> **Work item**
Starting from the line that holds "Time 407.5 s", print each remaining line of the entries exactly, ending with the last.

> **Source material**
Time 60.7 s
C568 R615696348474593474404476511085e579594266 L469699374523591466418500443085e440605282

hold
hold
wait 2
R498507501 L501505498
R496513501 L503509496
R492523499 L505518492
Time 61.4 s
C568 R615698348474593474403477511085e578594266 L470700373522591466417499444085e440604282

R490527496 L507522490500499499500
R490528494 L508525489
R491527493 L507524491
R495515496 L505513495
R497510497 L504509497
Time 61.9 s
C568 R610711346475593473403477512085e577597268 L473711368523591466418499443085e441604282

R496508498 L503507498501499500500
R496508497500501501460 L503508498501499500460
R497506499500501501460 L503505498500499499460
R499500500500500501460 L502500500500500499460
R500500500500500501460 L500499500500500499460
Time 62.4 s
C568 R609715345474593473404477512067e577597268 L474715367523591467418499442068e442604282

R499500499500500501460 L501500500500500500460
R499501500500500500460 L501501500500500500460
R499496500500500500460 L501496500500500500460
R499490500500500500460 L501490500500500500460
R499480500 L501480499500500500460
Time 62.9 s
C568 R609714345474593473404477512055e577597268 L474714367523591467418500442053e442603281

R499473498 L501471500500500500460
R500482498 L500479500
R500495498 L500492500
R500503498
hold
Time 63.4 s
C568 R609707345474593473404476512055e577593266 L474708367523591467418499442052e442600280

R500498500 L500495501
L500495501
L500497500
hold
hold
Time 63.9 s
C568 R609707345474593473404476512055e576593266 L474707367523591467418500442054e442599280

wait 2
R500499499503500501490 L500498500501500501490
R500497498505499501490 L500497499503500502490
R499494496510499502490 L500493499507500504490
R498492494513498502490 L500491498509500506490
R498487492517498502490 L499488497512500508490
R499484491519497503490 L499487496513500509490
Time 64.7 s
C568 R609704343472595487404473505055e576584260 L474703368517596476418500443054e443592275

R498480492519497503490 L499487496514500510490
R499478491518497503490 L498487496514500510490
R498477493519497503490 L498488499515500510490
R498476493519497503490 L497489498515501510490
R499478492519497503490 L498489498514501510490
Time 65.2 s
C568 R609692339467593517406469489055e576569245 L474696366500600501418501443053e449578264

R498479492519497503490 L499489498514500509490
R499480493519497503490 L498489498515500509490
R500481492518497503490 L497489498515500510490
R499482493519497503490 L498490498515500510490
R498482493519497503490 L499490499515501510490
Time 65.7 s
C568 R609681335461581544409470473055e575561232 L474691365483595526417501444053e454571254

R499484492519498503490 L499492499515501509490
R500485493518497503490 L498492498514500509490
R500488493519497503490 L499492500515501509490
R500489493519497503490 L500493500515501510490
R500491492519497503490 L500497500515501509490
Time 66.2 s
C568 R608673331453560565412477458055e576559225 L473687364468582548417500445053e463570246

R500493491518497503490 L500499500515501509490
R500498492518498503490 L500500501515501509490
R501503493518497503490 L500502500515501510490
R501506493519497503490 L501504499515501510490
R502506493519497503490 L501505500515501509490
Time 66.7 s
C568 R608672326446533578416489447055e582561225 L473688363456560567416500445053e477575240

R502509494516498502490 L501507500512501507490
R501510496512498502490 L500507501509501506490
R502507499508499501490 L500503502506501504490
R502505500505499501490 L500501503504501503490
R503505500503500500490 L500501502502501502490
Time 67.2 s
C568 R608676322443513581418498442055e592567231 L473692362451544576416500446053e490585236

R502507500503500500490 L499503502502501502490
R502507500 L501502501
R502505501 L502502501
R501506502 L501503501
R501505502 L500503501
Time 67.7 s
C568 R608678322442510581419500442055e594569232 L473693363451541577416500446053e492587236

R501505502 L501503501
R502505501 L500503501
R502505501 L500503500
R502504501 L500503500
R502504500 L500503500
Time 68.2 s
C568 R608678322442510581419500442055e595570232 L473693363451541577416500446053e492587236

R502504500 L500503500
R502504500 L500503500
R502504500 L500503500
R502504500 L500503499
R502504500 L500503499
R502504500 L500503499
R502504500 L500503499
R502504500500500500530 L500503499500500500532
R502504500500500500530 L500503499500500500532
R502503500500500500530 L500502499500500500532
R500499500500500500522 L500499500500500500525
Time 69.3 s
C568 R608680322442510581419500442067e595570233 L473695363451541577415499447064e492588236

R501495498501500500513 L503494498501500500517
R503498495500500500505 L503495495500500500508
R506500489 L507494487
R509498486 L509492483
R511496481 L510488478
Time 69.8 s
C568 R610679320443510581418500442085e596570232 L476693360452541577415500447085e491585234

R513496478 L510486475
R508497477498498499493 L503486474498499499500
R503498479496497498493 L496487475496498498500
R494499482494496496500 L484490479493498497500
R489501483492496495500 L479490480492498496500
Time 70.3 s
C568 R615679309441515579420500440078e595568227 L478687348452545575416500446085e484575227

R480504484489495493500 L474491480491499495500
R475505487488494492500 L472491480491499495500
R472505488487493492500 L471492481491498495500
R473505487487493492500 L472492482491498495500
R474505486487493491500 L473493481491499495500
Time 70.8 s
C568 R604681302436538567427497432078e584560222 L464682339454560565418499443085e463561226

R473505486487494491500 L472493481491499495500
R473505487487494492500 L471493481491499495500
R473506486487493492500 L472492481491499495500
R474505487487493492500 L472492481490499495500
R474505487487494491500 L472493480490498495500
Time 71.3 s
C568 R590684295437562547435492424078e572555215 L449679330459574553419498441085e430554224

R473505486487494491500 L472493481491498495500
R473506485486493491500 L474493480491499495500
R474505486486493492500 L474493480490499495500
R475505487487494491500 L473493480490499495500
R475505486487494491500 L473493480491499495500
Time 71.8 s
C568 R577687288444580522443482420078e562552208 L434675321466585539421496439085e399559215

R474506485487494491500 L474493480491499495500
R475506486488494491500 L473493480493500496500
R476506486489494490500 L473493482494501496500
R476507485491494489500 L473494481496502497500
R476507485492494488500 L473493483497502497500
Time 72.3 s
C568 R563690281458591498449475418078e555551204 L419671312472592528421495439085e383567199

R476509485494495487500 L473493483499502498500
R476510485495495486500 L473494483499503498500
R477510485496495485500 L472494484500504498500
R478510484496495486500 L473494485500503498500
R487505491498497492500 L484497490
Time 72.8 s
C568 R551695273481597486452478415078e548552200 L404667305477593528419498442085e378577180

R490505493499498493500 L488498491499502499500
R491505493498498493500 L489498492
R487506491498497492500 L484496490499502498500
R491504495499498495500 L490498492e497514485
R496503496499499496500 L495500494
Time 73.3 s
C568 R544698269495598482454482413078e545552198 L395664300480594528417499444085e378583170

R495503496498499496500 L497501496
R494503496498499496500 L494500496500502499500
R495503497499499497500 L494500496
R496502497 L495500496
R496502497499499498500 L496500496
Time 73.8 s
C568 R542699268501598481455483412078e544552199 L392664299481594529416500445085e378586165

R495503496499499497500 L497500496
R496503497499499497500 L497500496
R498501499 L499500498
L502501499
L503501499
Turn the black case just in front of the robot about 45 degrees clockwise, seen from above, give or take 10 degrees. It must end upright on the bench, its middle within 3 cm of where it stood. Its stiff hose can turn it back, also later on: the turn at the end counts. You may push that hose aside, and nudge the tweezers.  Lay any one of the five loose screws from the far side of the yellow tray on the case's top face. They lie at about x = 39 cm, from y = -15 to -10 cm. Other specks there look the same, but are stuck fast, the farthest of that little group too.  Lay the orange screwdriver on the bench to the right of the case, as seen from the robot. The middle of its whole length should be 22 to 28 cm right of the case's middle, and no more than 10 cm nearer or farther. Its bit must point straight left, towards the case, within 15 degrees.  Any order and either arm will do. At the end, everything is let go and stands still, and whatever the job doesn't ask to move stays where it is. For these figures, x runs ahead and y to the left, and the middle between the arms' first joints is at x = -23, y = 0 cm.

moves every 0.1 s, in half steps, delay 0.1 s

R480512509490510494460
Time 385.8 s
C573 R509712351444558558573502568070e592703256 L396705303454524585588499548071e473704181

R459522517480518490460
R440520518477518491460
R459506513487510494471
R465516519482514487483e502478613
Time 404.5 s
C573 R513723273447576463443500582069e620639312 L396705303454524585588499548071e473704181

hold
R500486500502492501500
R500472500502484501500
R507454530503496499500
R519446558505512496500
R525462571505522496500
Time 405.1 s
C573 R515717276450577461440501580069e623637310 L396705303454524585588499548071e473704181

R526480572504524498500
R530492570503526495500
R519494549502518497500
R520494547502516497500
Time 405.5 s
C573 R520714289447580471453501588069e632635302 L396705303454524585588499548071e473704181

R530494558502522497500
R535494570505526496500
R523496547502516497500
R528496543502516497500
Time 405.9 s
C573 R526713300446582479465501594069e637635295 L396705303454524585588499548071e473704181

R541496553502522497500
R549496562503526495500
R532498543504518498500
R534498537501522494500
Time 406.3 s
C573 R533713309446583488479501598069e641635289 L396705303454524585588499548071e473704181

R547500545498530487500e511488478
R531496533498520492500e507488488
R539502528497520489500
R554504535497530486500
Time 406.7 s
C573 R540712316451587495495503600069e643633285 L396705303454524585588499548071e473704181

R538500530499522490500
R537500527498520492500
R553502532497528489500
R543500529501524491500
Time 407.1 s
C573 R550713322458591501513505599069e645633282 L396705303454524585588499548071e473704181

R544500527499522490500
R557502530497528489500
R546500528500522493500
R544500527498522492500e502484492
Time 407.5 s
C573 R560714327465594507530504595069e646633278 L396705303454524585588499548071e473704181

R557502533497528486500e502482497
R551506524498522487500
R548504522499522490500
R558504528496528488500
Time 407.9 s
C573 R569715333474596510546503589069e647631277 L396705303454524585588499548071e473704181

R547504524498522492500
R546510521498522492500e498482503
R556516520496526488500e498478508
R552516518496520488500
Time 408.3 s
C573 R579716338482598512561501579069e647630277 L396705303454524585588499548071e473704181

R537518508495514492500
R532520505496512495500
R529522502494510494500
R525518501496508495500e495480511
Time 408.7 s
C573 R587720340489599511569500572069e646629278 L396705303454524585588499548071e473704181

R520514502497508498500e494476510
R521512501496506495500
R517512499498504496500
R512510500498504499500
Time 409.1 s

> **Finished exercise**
Time 407.5 s
C573 R560714327465594507530504595069e646633278 L396705303454524585588499548071e473704181

R557502533497528486500e502482497
R551506524498522487500
R548504522499522490500
R558504528496528488500
Time 407.9 s
C573 R569715333474596510546503589069e647631277 L396705303454524585588499548071e473704181

R547504524498522492500
R546510521498522492500e498482503
R556516520496526488500e498478508
R552516518496520488500
Time 408.3 s
C573 R579716338482598512561501579069e647630277 L396705303454524585588499548071e473704181

R537518508495514492500
R532520505496512495500
R529522502494510494500
R525518501496508495500e495480511
Time 408.7 s
C573 R587720340489599511569500572069e646629278 L396705303454524585588499548071e473704181

R520514502497508498500e494476510
R521512501496506495500
R517512499498504496500
R512510500498504499500
Time 409.1 s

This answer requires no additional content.